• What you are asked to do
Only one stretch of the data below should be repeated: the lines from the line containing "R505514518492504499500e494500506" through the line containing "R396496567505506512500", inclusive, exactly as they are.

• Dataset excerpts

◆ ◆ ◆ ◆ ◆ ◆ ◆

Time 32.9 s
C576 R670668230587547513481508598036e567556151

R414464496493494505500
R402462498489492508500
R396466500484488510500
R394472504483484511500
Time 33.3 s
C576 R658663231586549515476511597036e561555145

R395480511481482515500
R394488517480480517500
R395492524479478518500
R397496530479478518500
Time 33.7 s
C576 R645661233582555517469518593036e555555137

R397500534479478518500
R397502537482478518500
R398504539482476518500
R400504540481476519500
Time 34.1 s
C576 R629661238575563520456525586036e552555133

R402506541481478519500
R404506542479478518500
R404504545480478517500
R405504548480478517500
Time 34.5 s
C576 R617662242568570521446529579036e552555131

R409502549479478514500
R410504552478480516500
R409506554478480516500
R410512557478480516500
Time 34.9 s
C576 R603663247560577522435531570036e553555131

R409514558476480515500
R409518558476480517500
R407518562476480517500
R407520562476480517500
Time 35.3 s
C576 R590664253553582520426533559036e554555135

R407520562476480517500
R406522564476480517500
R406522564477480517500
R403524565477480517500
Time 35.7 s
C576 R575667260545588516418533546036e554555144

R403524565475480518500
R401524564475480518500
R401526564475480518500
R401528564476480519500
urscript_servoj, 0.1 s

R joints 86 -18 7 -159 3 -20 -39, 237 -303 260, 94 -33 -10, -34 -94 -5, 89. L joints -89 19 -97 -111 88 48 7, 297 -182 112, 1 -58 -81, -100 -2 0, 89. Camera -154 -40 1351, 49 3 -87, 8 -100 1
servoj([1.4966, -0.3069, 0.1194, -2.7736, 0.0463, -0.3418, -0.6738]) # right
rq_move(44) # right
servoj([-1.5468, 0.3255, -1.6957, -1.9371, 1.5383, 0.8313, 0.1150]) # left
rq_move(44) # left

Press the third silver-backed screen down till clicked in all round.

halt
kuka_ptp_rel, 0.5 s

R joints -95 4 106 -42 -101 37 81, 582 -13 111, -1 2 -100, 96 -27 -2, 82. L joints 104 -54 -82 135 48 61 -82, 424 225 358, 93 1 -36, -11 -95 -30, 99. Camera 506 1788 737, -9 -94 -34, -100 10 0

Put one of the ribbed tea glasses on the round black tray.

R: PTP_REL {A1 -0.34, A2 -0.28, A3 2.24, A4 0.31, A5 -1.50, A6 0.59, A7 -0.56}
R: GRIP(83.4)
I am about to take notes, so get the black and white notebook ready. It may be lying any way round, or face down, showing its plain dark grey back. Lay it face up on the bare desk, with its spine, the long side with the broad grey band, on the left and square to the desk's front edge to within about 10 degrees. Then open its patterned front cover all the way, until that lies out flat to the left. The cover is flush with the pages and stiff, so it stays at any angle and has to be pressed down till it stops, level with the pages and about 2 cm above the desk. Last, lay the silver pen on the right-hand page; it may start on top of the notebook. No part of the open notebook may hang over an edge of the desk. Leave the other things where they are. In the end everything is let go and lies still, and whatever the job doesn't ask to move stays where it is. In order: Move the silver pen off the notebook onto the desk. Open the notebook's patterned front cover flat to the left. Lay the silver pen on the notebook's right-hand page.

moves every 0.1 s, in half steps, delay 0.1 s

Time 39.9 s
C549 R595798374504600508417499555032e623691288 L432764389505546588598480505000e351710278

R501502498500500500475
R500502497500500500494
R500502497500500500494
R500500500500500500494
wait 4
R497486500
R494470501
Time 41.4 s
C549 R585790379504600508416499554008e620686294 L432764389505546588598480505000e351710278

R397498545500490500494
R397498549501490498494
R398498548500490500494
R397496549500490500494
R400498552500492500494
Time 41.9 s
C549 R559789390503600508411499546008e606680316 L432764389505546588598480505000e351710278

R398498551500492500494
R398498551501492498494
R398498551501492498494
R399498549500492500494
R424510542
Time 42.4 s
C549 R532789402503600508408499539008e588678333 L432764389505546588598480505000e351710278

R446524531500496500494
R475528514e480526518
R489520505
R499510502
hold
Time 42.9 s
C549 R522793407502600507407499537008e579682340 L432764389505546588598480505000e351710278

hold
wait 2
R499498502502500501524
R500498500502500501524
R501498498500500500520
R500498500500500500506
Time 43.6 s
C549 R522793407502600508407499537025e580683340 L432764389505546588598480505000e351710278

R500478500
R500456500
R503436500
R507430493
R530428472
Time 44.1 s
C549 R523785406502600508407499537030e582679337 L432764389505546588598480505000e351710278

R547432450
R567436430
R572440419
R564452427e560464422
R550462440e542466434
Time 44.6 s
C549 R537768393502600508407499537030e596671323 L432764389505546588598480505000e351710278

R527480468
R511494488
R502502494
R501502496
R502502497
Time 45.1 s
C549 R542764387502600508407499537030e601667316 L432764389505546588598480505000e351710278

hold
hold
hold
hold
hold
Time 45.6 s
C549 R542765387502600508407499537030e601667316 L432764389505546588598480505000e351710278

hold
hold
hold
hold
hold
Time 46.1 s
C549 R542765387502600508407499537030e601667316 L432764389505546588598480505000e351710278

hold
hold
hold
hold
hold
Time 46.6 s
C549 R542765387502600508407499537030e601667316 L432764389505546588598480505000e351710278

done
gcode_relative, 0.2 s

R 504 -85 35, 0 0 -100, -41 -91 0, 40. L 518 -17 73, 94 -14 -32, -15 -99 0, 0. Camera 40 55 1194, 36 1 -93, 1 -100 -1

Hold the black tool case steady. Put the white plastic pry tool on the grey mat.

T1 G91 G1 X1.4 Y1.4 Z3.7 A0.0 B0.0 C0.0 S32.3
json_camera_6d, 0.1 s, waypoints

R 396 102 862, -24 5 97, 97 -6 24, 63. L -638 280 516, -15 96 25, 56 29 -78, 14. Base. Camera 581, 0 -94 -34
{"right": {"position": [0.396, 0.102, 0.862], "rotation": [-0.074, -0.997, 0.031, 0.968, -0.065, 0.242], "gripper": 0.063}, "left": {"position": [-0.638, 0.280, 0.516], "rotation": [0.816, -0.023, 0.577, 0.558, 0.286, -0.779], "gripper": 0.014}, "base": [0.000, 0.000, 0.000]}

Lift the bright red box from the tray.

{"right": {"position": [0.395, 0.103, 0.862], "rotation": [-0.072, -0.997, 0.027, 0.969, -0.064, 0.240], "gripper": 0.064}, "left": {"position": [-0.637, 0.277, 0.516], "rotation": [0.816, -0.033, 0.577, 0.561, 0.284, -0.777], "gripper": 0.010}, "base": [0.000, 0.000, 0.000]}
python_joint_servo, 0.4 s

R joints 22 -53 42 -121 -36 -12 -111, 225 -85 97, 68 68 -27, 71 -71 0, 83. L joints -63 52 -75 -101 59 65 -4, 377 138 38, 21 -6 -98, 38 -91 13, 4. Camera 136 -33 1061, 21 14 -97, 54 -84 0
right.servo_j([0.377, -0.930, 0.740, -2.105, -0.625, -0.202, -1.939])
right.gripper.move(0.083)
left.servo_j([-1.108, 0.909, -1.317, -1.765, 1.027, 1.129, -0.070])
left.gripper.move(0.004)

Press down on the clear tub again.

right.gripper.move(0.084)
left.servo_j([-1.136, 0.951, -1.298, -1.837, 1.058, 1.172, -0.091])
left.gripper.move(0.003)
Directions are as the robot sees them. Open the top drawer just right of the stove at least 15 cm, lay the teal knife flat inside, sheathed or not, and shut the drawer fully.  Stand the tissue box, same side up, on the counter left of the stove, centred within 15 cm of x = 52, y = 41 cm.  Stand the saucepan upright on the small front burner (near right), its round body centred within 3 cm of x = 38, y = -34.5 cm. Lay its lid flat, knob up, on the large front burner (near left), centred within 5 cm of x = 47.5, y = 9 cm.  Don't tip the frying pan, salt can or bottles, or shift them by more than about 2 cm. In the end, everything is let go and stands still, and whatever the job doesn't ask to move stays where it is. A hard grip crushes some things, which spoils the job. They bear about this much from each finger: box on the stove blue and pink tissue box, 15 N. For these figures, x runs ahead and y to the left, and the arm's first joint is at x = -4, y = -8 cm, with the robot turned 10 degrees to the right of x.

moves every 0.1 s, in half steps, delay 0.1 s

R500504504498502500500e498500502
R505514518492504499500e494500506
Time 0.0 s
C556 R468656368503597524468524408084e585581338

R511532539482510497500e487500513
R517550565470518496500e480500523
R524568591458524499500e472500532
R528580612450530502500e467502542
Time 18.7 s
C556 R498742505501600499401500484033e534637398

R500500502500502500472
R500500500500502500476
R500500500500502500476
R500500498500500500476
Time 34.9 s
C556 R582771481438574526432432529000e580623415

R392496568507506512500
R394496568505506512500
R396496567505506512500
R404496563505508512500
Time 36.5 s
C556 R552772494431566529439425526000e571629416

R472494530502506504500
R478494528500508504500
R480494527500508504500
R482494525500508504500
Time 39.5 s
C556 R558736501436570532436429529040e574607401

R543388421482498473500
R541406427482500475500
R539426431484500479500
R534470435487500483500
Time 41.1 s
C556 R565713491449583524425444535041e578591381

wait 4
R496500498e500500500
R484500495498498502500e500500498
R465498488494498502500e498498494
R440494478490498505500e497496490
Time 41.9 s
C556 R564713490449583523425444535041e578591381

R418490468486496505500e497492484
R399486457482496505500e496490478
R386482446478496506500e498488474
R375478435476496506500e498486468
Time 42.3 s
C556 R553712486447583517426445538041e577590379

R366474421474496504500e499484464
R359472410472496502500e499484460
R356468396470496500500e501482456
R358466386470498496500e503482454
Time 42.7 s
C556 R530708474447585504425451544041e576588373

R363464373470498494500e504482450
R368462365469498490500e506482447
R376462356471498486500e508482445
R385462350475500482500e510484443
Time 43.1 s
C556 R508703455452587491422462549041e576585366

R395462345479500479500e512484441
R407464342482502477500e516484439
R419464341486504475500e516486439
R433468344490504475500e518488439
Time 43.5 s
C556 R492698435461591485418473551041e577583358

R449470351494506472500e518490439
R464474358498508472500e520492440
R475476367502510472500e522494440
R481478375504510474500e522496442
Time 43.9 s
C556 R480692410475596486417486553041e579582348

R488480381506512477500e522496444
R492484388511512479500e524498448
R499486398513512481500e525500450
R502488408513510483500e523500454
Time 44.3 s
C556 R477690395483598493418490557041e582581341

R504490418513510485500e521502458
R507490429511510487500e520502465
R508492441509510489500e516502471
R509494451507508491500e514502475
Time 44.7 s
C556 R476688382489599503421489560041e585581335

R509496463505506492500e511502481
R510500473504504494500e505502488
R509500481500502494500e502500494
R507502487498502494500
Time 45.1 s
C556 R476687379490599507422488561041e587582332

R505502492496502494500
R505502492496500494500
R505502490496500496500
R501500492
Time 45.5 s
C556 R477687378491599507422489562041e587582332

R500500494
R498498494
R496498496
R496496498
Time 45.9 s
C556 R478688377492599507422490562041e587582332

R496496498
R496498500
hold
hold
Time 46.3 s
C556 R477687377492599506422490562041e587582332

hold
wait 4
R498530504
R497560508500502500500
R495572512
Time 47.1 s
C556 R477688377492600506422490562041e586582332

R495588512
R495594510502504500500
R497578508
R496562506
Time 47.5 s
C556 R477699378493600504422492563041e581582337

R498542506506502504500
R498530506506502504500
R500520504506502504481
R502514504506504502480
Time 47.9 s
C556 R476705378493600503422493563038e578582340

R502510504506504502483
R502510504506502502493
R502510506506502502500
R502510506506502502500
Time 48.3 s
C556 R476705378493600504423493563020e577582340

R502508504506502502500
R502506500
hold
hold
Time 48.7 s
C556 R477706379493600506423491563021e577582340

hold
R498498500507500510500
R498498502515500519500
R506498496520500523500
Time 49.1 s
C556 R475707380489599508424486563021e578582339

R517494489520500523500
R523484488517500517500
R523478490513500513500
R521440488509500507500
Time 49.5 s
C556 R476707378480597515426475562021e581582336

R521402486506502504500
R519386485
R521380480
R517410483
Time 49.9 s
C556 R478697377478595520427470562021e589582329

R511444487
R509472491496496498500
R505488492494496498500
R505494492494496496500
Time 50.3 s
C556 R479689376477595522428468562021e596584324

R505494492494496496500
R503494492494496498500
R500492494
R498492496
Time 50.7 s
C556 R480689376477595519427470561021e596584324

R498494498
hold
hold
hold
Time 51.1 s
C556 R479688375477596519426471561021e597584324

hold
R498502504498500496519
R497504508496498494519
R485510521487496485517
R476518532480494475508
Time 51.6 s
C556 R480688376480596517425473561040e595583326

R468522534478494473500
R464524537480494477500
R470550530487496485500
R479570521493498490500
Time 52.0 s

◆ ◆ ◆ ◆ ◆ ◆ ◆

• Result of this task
R505514518492504499500e494500506
Time 0.0 s
C556 R468656368503597524468524408084e585581338

R511532539482510497500e487500513
R517550565470518496500e480500523
R524568591458524499500e472500532
R528580612450530502500e467502542
Time 18.7 s
C556 R498742505501600499401500484033e534637398

R500500502500502500472
R500500500500502500476
R500500500500502500476
R500500498500500500476
Time 34.9 s
C556 R582771481438574526432432529000e580623415

R392496568507506512500
R394496568505506512500
R396496567505506512500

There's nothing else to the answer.